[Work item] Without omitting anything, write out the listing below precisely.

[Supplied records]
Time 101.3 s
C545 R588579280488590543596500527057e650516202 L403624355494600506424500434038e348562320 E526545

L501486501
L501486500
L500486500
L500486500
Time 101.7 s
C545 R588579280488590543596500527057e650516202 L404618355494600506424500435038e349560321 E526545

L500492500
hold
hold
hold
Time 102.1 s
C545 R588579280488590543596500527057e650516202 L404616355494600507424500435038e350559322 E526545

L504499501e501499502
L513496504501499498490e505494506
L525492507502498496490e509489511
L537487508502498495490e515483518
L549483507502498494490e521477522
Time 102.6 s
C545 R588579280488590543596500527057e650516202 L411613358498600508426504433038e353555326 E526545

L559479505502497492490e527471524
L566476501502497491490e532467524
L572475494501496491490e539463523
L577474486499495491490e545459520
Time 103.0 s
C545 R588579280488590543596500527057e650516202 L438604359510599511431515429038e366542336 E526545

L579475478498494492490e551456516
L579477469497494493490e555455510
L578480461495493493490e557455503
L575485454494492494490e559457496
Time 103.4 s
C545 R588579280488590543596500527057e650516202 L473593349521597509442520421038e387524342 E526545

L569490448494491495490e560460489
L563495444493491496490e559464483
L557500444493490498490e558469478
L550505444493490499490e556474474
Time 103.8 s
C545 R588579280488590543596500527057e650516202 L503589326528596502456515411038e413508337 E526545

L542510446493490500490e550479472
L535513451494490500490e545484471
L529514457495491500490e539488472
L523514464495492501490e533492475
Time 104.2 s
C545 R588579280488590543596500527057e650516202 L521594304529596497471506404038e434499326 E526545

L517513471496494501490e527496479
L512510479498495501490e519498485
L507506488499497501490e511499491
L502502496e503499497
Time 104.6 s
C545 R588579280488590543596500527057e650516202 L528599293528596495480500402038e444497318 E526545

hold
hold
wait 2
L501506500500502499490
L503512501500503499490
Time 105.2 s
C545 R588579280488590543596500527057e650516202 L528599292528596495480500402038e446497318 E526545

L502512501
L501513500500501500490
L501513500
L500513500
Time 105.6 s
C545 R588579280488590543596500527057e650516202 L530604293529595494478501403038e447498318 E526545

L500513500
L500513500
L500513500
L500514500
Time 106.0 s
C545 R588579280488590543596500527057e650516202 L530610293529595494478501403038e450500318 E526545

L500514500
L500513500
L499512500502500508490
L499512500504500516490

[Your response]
Time 101.3 s
C545 R588579280488590543596500527057e650516202 L403624355494600506424500434038e348562320 E526545

L501486501
L501486500
L500486500
L500486500
Time 101.7 s
C545 R588579280488590543596500527057e650516202 L404618355494600506424500435038e349560321 E526545

L500492500
hold
hold
hold
Time 102.1 s
C545 R588579280488590543596500527057e650516202 L404616355494600507424500435038e350559322 E526545

L504499501e501499502
L513496504501499498490e505494506
L525492507502498496490e509489511
L537487508502498495490e515483518
L549483507502498494490e521477522
Time 102.6 s
C545 R588579280488590543596500527057e650516202 L411613358498600508426504433038e353555326 E526545

L559479505502497492490e527471524
L566476501502497491490e532467524
L572475494501496491490e539463523
L577474486499495491490e545459520
Time 103.0 s
C545 R588579280488590543596500527057e650516202 L438604359510599511431515429038e366542336 E526545

L579475478498494492490e551456516
L579477469497494493490e555455510
L578480461495493493490e557455503
L575485454494492494490e559457496
Time 103.4 s
C545 R588579280488590543596500527057e650516202 L473593349521597509442520421038e387524342 E526545

L569490448494491495490e560460489
L563495444493491496490e559464483
L557500444493490498490e558469478
L550505444493490499490e556474474
Time 103.8 s
C545 R588579280488590543596500527057e650516202 L503589326528596502456515411038e413508337 E526545

L542510446493490500490e550479472
L535513451494490500490e545484471
L529514457495491500490e539488472
L523514464495492501490e533492475
Time 104.2 s
C545 R588579280488590543596500527057e650516202 L521594304529596497471506404038e434499326 E526545

L517513471496494501490e527496479
L512510479498495501490e519498485
L507506488499497501490e511499491
L502502496e503499497
Time 104.6 s
C545 R588579280488590543596500527057e650516202 L528599293528596495480500402038e444497318 E526545

hold
hold
wait 2
L501506500500502499490
L503512501500503499490
Time 105.2 s
C545 R588579280488590543596500527057e650516202 L528599292528596495480500402038e446497318 E526545

L502512501
L501513500500501500490
L501513500
L500513500
Time 105.6 s
C545 R588579280488590543596500527057e650516202 L530604293529595494478501403038e447498318 E526545

L500513500
L500513500
L500513500
L500514500
Time 106.0 s
C545 R588579280488590543596500527057e650516202 L530610293529595494478501403038e450500318 E526545

L500514500
L500513500
L499512500502500508490
L499512500504500516490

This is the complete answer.